D'où nous viennent cette agressivité hors de proportion et cette censure envers la nudité? Probablement de la libido refoulée et qui ne peut, malgré soi, se libérer d'aucune façon, car nous vivons dans une société à la morale ascétique, qui valorise la souffrance, et qui est par conséquent profondément antiorgiastique. Une des causes du problème, selon moi : l'homme occidental est crinqué sur le travail et sur l'aliénation, au lieu d'être crinqué sur la sensualité, l'ouverture aux autres et l'épanouissement de la personnalité. Il ne sait pas ce qu'est la véritable liberté et le véritable respect, alors qu'il n'a que ces mots à la bouche.

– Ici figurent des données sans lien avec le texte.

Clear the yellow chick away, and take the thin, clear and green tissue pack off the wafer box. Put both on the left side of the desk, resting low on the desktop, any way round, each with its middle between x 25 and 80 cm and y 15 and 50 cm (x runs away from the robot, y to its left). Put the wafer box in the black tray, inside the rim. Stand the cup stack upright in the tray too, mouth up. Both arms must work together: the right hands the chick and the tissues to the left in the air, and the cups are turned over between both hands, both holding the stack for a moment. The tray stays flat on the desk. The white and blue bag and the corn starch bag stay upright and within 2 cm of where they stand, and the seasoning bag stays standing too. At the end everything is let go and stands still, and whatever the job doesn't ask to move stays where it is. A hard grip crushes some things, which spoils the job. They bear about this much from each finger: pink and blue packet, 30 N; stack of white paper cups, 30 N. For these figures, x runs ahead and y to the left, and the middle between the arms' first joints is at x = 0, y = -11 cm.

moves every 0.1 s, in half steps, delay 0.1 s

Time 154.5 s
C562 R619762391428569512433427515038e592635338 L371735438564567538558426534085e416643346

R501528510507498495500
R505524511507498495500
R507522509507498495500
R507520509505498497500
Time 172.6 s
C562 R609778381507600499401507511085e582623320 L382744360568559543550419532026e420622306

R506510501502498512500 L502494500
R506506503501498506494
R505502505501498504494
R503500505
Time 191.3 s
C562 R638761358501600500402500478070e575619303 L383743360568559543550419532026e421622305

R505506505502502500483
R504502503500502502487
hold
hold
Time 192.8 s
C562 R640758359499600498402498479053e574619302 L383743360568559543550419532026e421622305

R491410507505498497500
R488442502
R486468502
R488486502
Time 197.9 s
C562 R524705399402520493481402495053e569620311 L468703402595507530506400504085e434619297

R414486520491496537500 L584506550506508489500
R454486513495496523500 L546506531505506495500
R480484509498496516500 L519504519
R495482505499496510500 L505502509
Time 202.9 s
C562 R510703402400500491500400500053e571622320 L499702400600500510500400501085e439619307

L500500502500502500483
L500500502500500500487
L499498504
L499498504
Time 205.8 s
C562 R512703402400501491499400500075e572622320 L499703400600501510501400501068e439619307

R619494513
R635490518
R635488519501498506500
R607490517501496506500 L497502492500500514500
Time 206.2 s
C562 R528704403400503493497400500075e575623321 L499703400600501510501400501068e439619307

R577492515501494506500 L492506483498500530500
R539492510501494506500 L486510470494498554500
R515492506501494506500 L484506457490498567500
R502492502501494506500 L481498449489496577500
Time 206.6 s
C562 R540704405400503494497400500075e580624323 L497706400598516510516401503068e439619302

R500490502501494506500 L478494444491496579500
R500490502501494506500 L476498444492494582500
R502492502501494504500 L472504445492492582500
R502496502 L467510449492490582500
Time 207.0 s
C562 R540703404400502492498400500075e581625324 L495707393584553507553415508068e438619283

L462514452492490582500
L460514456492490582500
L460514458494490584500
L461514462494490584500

Pour moi, son respect n'est souvent que de la peur, et sa liberté, n'est qu'une liberté de travailler et de saccager. Avec ces mots à la bouche, il détruit l'environnement, saccage les ressources naturelles, écrase la faune et la flore, torture les animaux, pollue les océans, contamine la terre, dresse et soumet les êtres humains à l'exploitation totale, et j'en passe... On critique le renversement du sens des mots et la torsion des sentiments en Corée du Nord, où l'humiliation et la torture sont des choses du quotidien, mais je crois qu'on a, nous aussi, un travail à faire sur nous-mêmes et sur notre suffisance face à ces pays qui nous donnent l'impression qu'on est au paradis, qu'on est donc beaux pis fins, et qu'on est libres nous autres, et qu'on se respecte, etc. Et après, remplis de notre suffisance, on va jouer au gendarme dans le monde avec assurance et fierté. Notre situation est seulement moins pire, mais cela n'empêche pas qu'elle soit misérable.